The novel Coronavirus has claimed 4,000 lives and infected over 40,000 people in Italy even as doctors and nurses are struggling to cope with the high influx of patients pouring in every day. 

Hospitals in Italy are overwhelmed with intensive care units running at full capacity.

Patients rushing to the hospitals are being placed on beds in waiting rooms by overworked healthcare workers. 

In the main hospital at Bergamo, the area hardest hit by the deadly virus, the situation is severe. Patients are lined up in a narrow ward in more numbers than it can hold. Nearly 50 to 60 patients are coming in every day in a serious condition, describing their symptoms as flu. 

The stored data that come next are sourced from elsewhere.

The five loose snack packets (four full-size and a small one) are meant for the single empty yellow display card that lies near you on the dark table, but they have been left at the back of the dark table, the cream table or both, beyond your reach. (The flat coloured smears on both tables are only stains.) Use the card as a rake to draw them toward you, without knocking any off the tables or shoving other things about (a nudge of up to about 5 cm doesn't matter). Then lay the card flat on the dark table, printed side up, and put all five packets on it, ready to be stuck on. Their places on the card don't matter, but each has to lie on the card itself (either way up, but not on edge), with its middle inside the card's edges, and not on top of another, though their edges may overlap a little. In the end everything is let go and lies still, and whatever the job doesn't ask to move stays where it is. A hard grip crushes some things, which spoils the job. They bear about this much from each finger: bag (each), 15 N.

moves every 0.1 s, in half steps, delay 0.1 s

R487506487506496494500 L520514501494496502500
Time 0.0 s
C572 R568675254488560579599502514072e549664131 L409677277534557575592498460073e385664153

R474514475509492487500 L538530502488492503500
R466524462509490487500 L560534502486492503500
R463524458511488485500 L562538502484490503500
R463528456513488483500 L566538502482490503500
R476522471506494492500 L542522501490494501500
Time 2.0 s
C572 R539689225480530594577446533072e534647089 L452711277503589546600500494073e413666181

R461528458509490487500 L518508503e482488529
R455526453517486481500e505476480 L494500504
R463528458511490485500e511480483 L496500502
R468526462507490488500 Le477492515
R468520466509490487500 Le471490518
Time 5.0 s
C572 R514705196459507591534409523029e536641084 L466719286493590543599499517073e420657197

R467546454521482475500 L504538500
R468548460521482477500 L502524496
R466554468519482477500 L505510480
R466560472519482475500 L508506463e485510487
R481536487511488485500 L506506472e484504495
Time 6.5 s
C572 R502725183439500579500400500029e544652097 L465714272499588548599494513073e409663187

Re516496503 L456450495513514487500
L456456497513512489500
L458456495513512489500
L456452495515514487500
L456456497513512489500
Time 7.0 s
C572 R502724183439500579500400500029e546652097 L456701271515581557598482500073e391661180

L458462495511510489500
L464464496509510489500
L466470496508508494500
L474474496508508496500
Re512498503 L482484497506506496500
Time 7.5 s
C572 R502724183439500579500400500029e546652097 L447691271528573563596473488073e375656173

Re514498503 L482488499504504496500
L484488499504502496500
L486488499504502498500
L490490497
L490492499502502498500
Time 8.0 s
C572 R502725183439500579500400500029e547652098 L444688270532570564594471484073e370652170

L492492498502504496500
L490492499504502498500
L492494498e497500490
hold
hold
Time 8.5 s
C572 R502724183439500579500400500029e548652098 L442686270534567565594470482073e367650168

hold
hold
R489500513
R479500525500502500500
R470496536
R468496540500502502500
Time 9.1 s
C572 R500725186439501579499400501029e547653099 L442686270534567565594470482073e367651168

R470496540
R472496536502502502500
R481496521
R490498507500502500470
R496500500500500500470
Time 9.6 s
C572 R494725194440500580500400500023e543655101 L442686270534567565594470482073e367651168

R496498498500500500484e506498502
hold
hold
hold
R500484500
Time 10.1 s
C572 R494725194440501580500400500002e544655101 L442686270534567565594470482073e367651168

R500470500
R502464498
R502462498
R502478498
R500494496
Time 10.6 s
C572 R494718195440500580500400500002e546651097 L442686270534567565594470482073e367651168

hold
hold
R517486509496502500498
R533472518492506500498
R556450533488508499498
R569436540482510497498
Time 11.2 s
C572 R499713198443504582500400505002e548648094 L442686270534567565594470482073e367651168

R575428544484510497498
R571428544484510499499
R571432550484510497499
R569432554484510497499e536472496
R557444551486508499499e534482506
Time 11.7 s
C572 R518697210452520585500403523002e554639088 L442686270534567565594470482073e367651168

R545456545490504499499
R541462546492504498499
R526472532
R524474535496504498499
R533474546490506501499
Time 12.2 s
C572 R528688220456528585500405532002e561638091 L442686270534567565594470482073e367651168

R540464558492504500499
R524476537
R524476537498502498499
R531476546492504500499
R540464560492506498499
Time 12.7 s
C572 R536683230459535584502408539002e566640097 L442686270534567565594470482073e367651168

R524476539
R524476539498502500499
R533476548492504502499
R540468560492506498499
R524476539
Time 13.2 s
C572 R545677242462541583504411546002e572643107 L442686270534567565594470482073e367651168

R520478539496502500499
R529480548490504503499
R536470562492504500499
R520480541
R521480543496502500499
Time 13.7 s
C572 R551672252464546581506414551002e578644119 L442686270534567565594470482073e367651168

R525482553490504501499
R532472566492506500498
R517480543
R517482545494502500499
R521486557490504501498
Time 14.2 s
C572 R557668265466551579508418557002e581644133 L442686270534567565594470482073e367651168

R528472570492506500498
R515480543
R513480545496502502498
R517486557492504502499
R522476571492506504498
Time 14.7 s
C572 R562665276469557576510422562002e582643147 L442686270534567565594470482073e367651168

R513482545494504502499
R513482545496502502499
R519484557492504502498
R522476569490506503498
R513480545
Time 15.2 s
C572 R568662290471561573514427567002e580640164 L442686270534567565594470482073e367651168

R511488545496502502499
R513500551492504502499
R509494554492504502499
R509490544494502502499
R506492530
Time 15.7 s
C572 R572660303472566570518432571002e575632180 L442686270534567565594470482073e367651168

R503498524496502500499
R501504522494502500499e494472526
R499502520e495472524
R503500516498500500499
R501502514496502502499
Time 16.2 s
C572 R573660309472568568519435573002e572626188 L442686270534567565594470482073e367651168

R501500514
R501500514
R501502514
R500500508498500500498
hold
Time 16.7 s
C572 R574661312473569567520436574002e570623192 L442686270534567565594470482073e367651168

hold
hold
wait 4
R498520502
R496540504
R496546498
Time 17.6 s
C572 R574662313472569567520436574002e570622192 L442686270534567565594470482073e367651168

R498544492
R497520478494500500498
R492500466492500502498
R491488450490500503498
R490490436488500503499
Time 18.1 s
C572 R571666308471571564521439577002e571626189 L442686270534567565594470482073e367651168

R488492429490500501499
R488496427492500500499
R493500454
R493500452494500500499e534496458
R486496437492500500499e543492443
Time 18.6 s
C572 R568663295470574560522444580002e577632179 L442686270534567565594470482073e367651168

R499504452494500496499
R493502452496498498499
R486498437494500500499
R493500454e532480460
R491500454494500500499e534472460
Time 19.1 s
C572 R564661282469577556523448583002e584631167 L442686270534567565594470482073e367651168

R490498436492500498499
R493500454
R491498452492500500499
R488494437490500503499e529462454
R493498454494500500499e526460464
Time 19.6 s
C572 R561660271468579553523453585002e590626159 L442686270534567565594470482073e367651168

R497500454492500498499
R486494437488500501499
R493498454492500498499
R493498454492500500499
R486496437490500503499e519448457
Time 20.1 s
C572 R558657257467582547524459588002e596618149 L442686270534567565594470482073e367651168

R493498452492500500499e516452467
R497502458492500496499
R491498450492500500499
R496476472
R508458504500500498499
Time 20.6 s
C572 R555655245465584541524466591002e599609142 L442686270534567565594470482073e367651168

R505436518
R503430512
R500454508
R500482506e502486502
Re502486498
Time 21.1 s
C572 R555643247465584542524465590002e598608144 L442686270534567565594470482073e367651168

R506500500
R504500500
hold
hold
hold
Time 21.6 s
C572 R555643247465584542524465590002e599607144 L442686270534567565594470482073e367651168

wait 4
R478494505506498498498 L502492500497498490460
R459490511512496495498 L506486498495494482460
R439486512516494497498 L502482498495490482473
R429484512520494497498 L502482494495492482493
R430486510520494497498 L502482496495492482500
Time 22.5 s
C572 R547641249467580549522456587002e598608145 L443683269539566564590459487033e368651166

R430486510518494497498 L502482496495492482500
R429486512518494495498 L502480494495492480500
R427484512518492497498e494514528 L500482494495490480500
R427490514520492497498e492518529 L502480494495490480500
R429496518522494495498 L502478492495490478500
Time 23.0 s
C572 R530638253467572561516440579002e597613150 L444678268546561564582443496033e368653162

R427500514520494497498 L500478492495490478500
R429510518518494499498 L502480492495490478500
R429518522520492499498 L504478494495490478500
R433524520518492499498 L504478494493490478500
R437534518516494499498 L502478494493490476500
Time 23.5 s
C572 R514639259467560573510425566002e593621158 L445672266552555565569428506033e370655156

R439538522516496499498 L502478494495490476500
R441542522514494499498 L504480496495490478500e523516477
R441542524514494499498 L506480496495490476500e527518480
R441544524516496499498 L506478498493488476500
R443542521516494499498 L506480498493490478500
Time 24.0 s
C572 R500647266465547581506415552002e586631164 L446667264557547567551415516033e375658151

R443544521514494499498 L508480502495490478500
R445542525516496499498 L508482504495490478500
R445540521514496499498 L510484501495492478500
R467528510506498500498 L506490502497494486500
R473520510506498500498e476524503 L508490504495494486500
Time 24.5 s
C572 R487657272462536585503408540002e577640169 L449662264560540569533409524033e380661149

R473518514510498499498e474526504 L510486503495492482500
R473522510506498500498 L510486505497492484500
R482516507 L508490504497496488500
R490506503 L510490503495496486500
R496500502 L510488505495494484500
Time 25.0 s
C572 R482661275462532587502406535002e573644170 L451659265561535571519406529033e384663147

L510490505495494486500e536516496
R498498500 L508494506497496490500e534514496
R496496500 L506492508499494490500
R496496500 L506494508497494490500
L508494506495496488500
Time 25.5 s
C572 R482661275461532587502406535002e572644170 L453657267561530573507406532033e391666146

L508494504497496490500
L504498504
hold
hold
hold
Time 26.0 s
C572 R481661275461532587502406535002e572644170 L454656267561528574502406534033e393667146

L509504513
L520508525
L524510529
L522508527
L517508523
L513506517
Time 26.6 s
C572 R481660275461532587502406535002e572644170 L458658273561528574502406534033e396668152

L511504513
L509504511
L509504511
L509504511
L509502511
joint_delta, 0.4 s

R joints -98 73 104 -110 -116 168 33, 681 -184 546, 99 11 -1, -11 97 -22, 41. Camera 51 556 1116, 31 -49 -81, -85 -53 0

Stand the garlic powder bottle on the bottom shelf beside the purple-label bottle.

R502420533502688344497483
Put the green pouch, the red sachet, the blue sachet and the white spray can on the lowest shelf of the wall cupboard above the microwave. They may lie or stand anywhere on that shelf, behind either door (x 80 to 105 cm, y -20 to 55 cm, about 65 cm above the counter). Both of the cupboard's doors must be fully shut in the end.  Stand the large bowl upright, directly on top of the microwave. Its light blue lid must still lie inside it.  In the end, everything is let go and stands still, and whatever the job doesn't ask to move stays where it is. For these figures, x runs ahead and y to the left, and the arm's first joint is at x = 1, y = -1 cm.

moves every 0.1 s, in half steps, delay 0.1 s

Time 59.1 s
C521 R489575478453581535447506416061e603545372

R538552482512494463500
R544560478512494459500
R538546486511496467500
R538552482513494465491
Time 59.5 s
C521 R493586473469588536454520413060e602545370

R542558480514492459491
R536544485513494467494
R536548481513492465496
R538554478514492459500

Bergamo is the epicentre of the virus outbreak in Italy. In recent weeks, the Lombardy province has become the site of hundreds of coronavirus deaths.

The cemetery is so overwhelmed by the number of dead that military trucks transported 65 bodies to a neighbouring region for cremation this week.

Experienced medical professionals, who are used to working under intense strain, have never been this stressed in their careers.

Meanwhile, Italy imposed further draconian restrictions on public life on Friday in an increasingly desperate effort to halt coronavirus infections after the death toll leapt by 627 in a single day, by far the biggest 24-hour rise recorded anywhere.

The mayor of the most badly affected city, Bergamo in the affluent northern region of Lombardy, said the true number of fatalities from the pandemic in his area was four times higher than was officially reported so far.

"Many of the elderly are dying in their houses or in old people's homes, without anyone testing them either before or after they die," Giorgio Gori told the Huffington Post.

He added that a dozen mayors of other cities had confirmed the same thing to him.